The 500 page report, "Wartime Economy and Labour Deployment by Auto Union AG Chemnitz during World War II", was authored by Martin Kukowski, who heads Audi's own history department and Rudolf Boch, a University of Chemnitz historian, and published by Franz Steiner Verlag. The authors conclude that, "There can be no discussion about the closeness of Auto Union to [the Nazis]." Auto Union was "firmly ensnared in the National Socialist regime". Bruhn was not the only Auto Union executive who was an enthusiastic Nazi. In early 1945, company managers were organizing plans to evacuate themselves to escape advancing Allied forces as they continued to use slave labor in their still operating factories.

Click here to view the embedded video.

Auto Union was created in Chemnitz, Germany in 1932 under the direction of Bruhn from the merger of four German automakers, Horch, Audi, DKW and Wanderer. Those four founding firms are symbolized by the four rings in Audi's logo.

Auto Union was one of the companies that made the SDK FZ-11 half-track.

Auto Union was one of the companies that made the SdK FZ-11 half-track.

During the war Auto Union made military vehicles for the German war effort and was "ensnared to a scandalous degree in the complex of concentration camps," according to Kukowski and Boch. At the end of the war, Bruhn was interned by the British occupation forces along with other German industrialists who helped the Nazis. Upon his release, in 1949 he started to get Auto Union going again. Bruhn, who died in 1964, revived the business group in Ingolstadt with funding provided by the United States' Marshall Plan and started making DKWs. In the late 1950s, Daimler-Benz bought the company, eventually selling its shares to Volkswagen starting in the mid 1960s. After some corporate restructuring, in 1985 the Auto Union name was discontinued and VW renamed it Audi.
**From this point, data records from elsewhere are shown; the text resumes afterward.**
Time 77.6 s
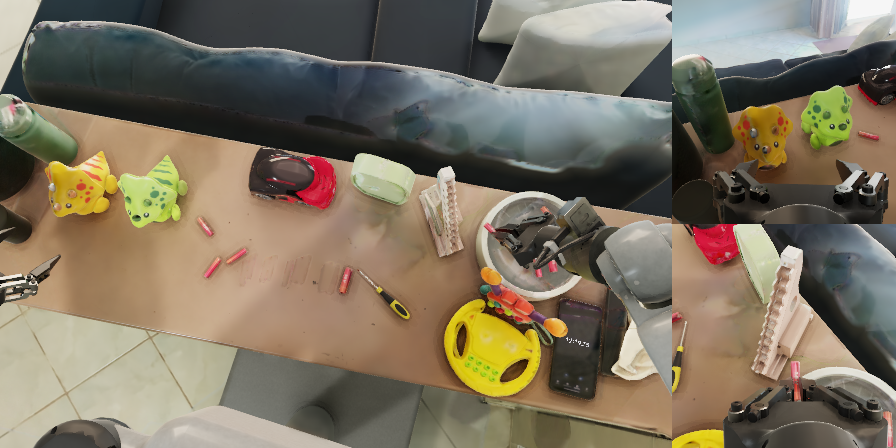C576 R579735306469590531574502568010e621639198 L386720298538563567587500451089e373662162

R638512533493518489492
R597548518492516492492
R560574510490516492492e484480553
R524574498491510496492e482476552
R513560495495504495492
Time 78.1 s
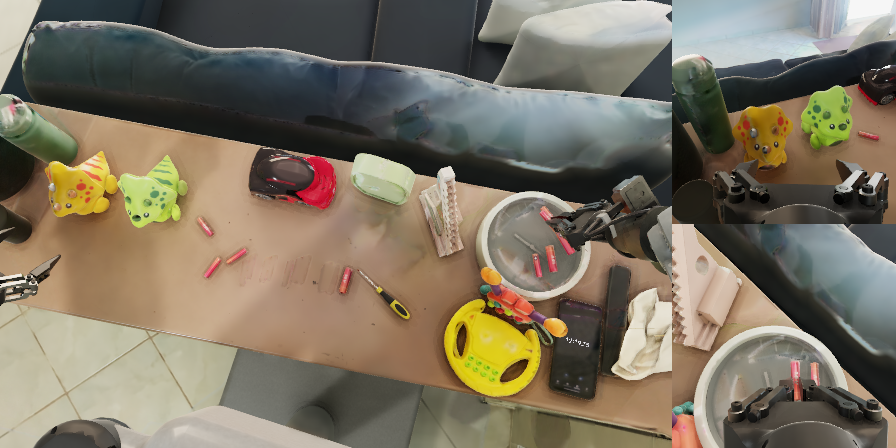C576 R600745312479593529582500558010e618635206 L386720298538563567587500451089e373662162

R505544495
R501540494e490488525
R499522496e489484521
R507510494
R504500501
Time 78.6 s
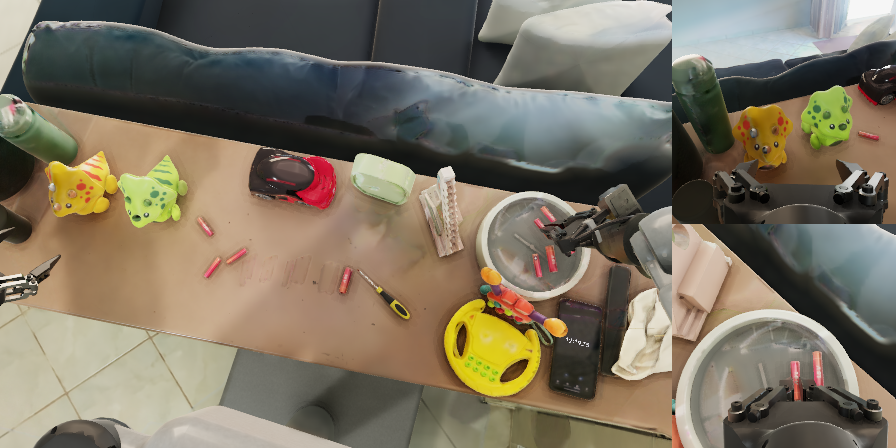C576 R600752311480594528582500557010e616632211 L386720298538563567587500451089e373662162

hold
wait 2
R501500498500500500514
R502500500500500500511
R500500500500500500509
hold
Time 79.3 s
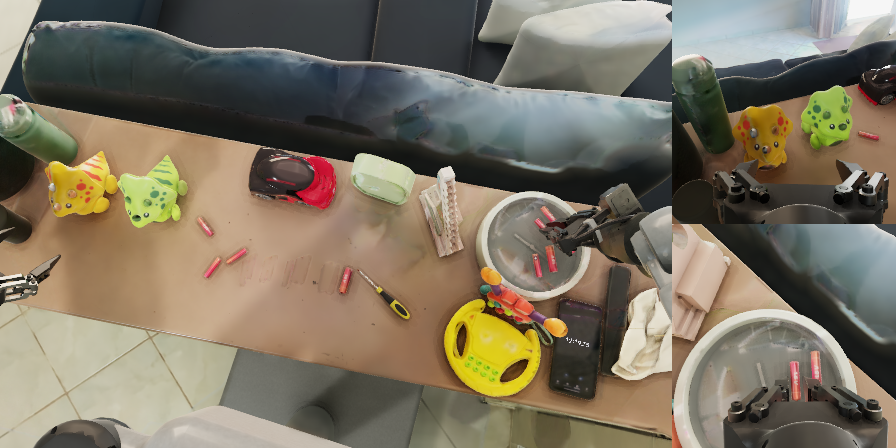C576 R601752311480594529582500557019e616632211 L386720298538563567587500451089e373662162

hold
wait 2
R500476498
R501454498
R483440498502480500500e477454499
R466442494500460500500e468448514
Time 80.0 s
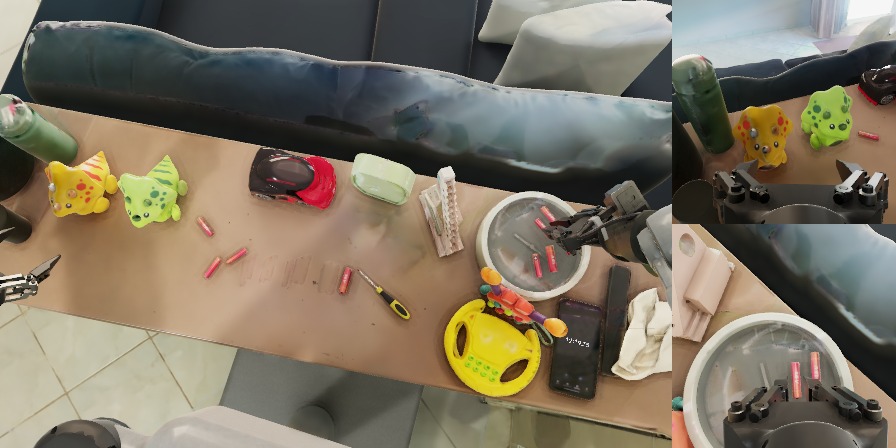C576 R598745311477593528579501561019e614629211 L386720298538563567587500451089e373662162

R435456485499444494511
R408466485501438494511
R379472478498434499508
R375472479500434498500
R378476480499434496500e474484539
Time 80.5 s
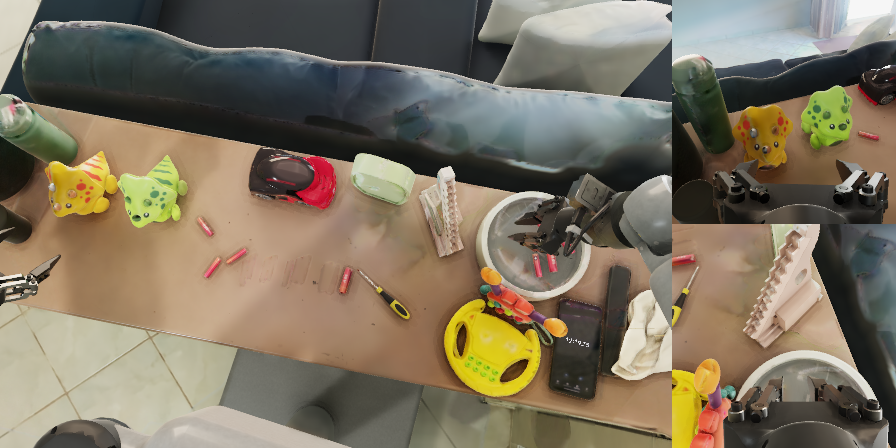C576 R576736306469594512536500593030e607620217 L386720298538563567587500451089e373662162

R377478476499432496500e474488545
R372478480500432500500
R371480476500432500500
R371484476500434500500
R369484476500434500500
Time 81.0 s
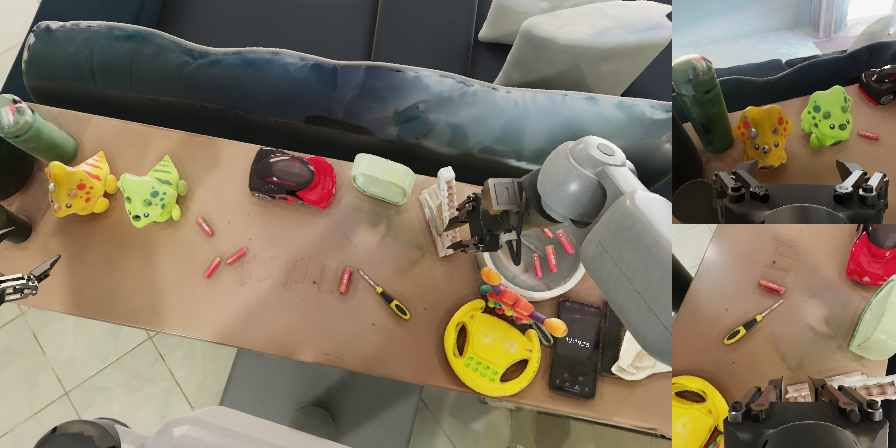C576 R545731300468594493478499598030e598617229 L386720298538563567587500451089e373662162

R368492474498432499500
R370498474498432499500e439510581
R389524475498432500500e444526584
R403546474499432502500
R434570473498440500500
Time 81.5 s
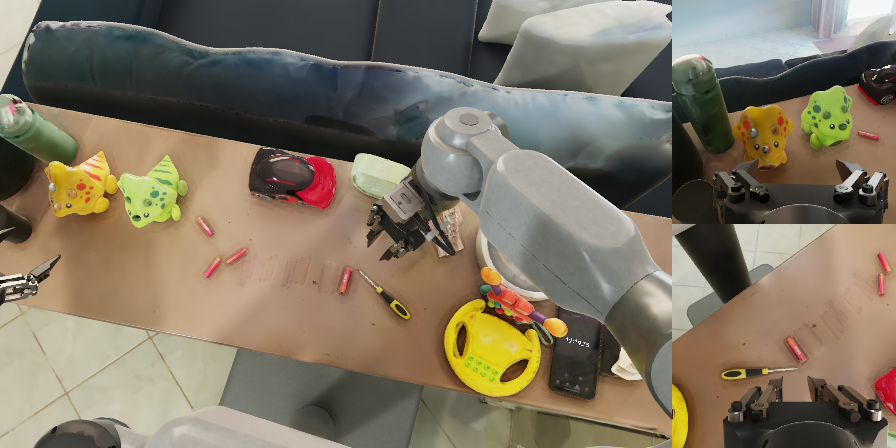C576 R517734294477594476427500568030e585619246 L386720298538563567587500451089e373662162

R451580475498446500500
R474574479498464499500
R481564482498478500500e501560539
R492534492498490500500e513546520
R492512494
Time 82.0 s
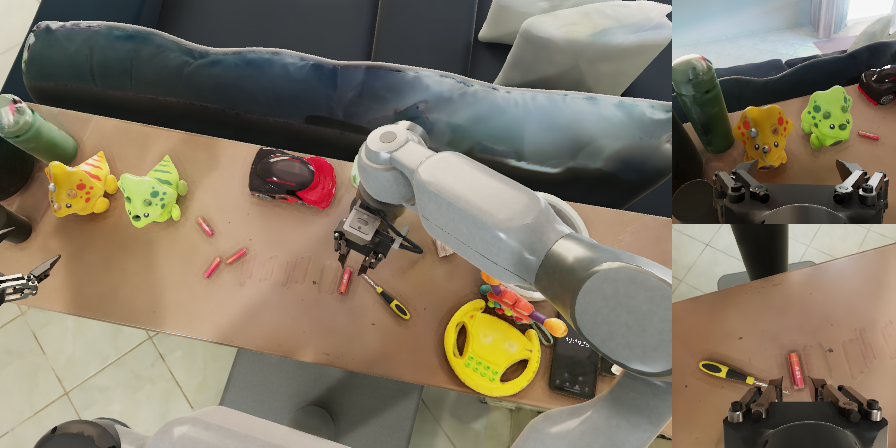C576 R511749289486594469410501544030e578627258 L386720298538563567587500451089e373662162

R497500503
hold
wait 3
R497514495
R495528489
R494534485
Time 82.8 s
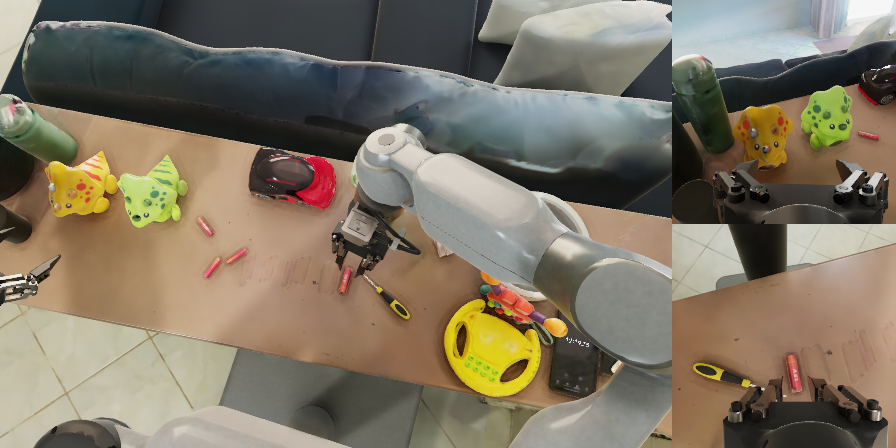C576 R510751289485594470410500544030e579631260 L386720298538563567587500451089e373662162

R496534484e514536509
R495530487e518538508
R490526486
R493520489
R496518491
The authors determined that the Nazi SS built and operated seven forced labor camps specifically for Auto Union. Those camps enslaved over 3,700 prisoners, a quarter of them of Jewish descent.

Another 16,500 people were forced to work for Auto Union in the company's factories in Zwickau and Chemnitz, in Saxony. Perhaps the strongest and most shocking charge against Auto Union and Bruhn is the authors' claim  that Auto Union management carried "moral responsibility" for the deaths of 4,500 inmates at the Flossenbürg concentration camp in Bavaria. They died while slaving for Auto Union at a forced labor camp in nearby Leitmeritz, the study said.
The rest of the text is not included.